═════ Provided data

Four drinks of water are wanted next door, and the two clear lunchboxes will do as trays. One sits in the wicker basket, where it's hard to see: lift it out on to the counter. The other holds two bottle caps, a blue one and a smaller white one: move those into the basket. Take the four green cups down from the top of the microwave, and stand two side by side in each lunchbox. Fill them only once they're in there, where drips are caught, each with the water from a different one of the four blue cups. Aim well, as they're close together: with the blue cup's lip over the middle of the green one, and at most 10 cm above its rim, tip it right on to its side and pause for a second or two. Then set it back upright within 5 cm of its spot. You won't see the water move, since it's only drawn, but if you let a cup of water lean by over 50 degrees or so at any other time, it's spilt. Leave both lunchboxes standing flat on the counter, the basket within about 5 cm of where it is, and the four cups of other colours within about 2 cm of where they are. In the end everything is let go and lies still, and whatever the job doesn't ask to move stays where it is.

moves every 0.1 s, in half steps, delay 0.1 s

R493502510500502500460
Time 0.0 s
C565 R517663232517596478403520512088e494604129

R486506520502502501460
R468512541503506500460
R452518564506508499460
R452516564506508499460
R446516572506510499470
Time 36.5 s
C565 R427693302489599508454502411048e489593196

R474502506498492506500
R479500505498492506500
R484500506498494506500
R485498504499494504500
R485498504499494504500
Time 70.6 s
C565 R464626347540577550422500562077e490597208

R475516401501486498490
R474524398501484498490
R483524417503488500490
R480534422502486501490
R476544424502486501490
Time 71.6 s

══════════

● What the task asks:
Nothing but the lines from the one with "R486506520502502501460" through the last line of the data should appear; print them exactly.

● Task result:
R486506520502502501460
R468512541503506500460
R452518564506508499460
R452516564506508499460
R446516572506510499470
Time 36.5 s
C565 R427693302489599508454502411048e489593196

R474502506498492506500
R479500505498492506500
R484500506498494506500
R485498504499494504500
R485498504499494504500
Time 70.6 s
C565 R464626347540577550422500562077e490597208

R475516401501486498490
R474524398501484498490
R483524417503488500490
R480534422502486501490
R476544424502486501490
Time 71.6 s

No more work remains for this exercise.